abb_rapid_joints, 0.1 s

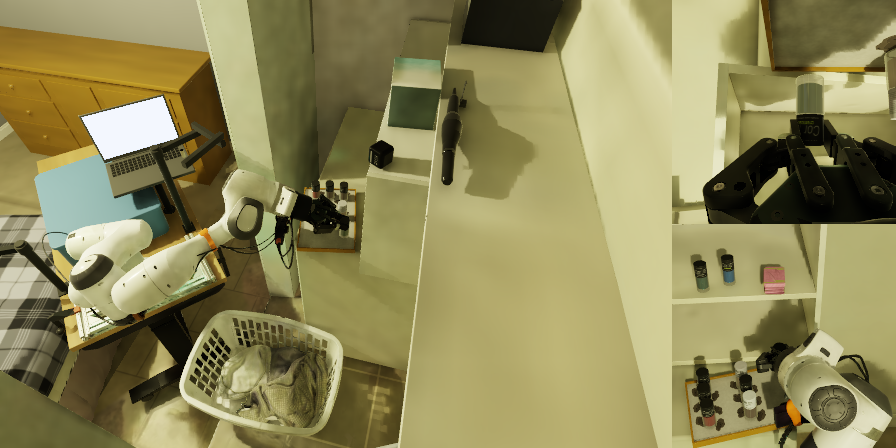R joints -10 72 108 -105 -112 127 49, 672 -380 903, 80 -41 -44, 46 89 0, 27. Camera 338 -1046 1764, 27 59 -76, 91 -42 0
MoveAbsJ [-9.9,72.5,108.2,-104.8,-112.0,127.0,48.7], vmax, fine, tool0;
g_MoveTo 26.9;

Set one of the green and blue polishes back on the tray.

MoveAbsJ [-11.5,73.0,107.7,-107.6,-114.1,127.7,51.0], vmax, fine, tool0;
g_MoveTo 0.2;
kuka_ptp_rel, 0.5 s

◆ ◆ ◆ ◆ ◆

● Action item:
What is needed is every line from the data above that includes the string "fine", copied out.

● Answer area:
MoveAbsJ [-9.9,72.5,108.2,-104.8,-112.0,127.0,48.7], vmax, fine, tool0;
MoveAbsJ [-11.5,73.0,107.7,-107.6,-114.1,127.7,51.0], vmax, fine, tool0;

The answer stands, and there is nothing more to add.